Les inondations, les fermes et la rivière qui a rugi

Ces mots décrivent bien la scène que j’ai rencontrée en janvier, quelque 70 ans après la publication du roman. La sécheresse semblait un lointain souvenir ; les coteaux verdoyants contrastaient avec le courant rapide et boueux des Salinas. Le long de River Road, j’ai rencontré un couple qui faisait sa promenade matinale sur un chemin boueux le long des Salinas gonflées. Au cours des près de 30 ans qu’ils ont vécu en ville, l’homme m’a dit qu’il n’avait jamais vu les Salinas aussi vastes – même si, a-t-il ajouté, au cours des décennies passées, la rivière avait un débit plus important et plus régulier. “Il y avait un abattoir juste ici”, a-t-il dit en désignant une rangée de maisons au bord de la rivière. « Ils déversaient du sang directement dans la rivière. L’eau était toujours rouge.

Alors que je quittais la ville sur la route 101, la pluie a commencé à tomber, battant le pare-brise. Dans les brèves pauses entre les averses, la terre s’est transformée en un paysage de rêve brumeux. Je me suis arrêté à un retrait surplombant la rivière et l’immense champ pétrolifère de San Ardo. Un arc-en-ciel s’est arqué au-dessus de la chaîne de Gabilan au loin. Quelques mois plus tôt, ces collines étaient inondées de soleil et désolées. Maintenant, ils brillaient d’un vert vif, et la rivière coulait avec un rugissement, emportant des dizaines de rondins massifs dans son courant.

J’espérais atteindre le bord de l’eau par une route pétrolifère défoncée. Mais une barricade et deux camions de sécurité privés ont bloqué le passage. À l’intérieur de l’un des véhicules, un homme s’est allongé sur son siège, apparemment endormi.

C’est seulement parce que j’ai parcouru ce tronçon de la route 101 des dizaines, voire des centaines de fois que j’ai commencé à remarquer qu’il n’y a pas de sorties panoramiques pour attirer l’attention sur la rivière homonyme de la vallée, pas de réserves ou de parcs au bord de la rivière. Habituellement, le seul signe qu’une rivière est là est un gribouillis bleu sur une carte GPS – une abstraction qui masque la réalité, à savoir que ce qui reste de la rivière est éternellement lié à l’industrie.

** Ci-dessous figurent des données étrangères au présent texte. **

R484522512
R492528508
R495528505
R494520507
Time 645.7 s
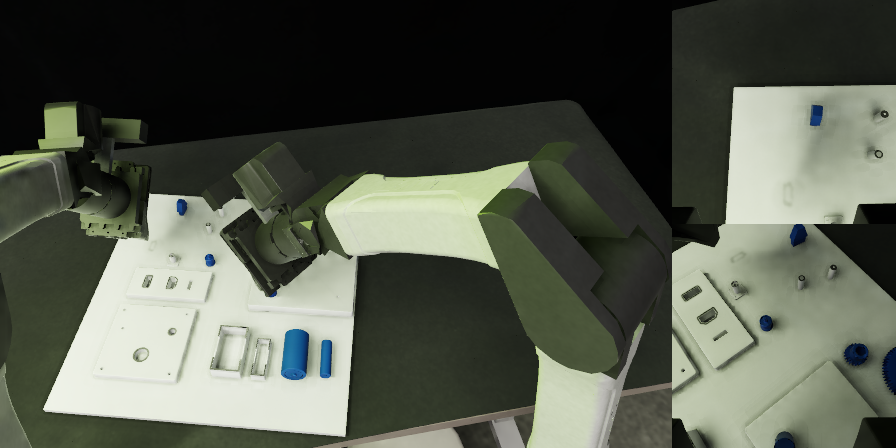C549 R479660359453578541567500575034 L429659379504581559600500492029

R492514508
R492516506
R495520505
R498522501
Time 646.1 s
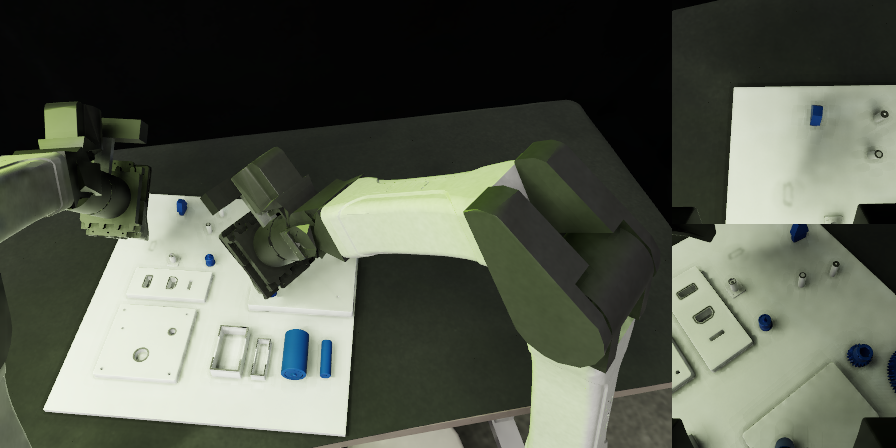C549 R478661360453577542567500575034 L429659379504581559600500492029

Le Salinas est négligé, je pense, en partie parce que c’est par nature un fleuve furtif. Il commence par une série de ruisseaux obscurs, dont beaucoup sont intermittents, traversant les forêts de pins chaparral et de basse altitude des chaînes de montagnes Temblor et Coast. Son anonymat est renforcé par le fait que la rivière est, sur la majeure partie de sa longueur, inaccessible ; il coupe à travers la propriété privée ou le long des marges de petites villes isolées telles que Chualar, Gonzalez, San Ardo, Soledad, San Miguel.

Ces petites villes agricoles, fondées par des colons et des missionnaires espagnols au XVIIIe siècle, sont aujourd’hui installées dans un paysage agricole qui produit collectivement 28 % des fraises du pays, 57 % de son céleri et 70 % de sa laitue. Le comté de Monterey est également devenu l’un des principaux producteurs de raisins de cuve du pays. Chaque fois que vous prenez une gorgée de cabernet ou une bouchée de salade César, il y a de fortes chances que vous buviez essentiellement des Salinas.

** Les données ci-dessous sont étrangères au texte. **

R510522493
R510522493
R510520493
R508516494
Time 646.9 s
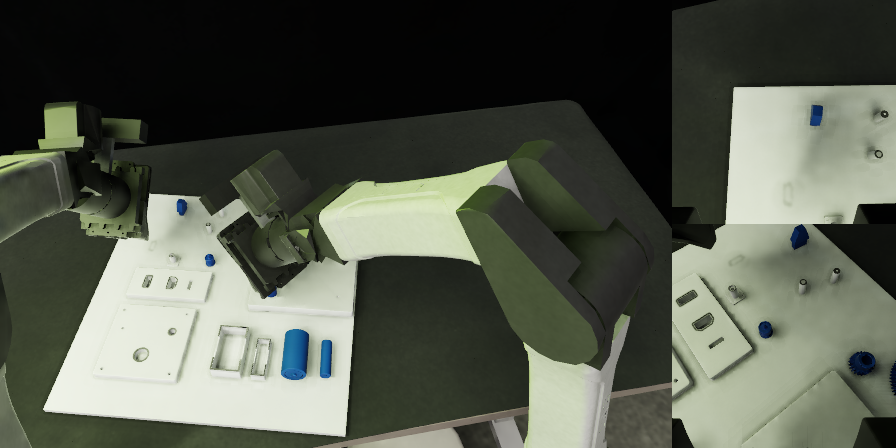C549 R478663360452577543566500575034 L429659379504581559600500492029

Au cours de la dernière décennie, le manque d’eau a imposé un lourd tribut aux fermes et aux ouvriers agricoles de la vallée de Salinas. Maintenant, le problème était trop d’eau – ou du moins trop d’eau, trop rapidement. Avec des milliers d’acres sous l’eau, des dizaines d’ouvriers agricoles se sont soudainement retrouvés sans travail. Pourtant, j’en ai vu des dizaines dans les champs, peinant dans la tempête. Vêtus d’arrosoirs, ils se sont penchés sur des rangées boueuses de baies et de légumes, ramassant ce qu’ils pouvaient avant que les eaux de crue n’emportent la récolte. Même en cas de catastrophe, l’économie déshumanisante de la vallée de Salinas prévalait : la vie des ouvriers agricoles était clairement moins valorisée que les cultures qu’ils cultivaient. Pendant ce temps, leurs propres quartiers ont été les plus touchés par les inondations. Ils ont été pris au piège entre la montée des eaux de crue et la perte de salaires. L’inondation de la vallée de Salinas a eu le plus grand impact sur les personnes qui pouvaient le moins se le permettre.